UAE Mandates Food Outlets To Display Calorie Content Of Meals 

The UAE is about to introduce mandatory measures for restaurants and other food outlets to display the calorie content of the food that is been served by them. The move is aimed at customers making healthy dietary choices, as stated by the authorities.  

Dr Sultan bin Ahmed Al Jaber, Minister of Industry and Advanced Technology told the Federal National Council (FNC) that his ministry is currently working with the Ministry of Health and Prevention and other food regulatory authorities in the UAE to roll out a project to set guidelines specifying the number of calories and all ingredients in the meals served by restaurants and other food outlets in the country. 

Although most of the task is carried out by the Ministry of Health and Prevention, the Ministry of Industry and Advanced Technology has developed standard specifications for the explanatory data of meals served in restaurants and food establishments, as a matter of national contribution and social responsibility. 

The specifications included some factors such as calories and mentioning the names of materials and ingredients added in the food product. All data and basic information have to be featured on the labels. 

According to authorities, the food outlets must give consumers information about nutrition and calorie as it is a direct and convenient way to help people make informed and healthy dietary choices. 

Previously, in 2019, a nutrition labelling policy offering consumers more information about the foods they eat had been approved by the UAE Cabinet. The initiative was taken after the Community Design for Wellbeing Initiative was launched by the National Program for Happiness and Well-being in April 2019. 

The policy seeks to improve public health and raise community awareness by encouraging people to adopt a healthy lifestyle in respect of their food choices. 

The food labelling initiative was part of a series of new directives announced by the UAE Cabinet. Labelling policy on foods adopted a traffic light system that flagged healthy and less healthy foods based on the ingredients and nutritional contents. 

Red, yellow and green labels indicated sugar, salt and fat content, but the system excluded products such as fruit, vegetables, meat and fish, fizzy and energy drinks. 

“The initiative supported the National Food Security Strategy, which aims to sustain food safety, improve nutritional intake and reduce the consumption of unhealthy food by 30 per cent,” said Mariam Almheiri, Minister of State for Food Security. It was stated that achieving these objectives would reduce diet-related diseases and other health issues. 

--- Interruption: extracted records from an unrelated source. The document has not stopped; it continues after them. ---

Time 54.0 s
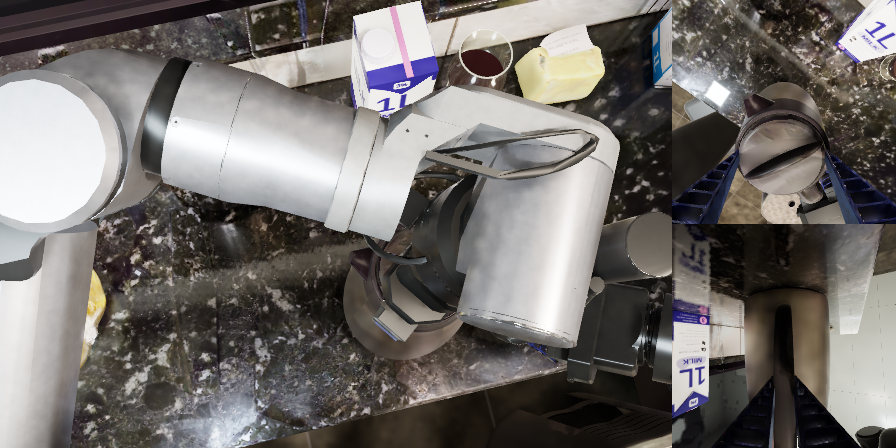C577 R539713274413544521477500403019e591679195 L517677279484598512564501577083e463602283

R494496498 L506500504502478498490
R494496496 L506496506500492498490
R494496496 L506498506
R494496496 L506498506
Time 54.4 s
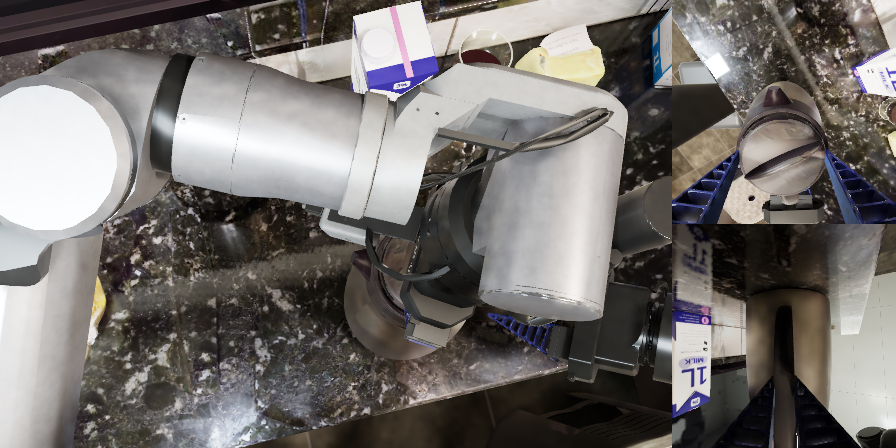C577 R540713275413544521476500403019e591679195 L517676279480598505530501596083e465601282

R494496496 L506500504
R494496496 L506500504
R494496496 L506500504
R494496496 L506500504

This policy will allow consumers to make better nutritional choices, and boost their confidence in the food industry, which will eventually enhance the national food security in the UAE. 

The Nutrition Labelling Policy was based on the results of a field study carried out by the Community Design for Wellbeing Initiative. Participants said simple and clear systems for food labelling would help them make healthy choices. 

Dubai Municipality had hoped to publish the calorie information policy in all restaurants, cafeterias and cafes with more than five branches.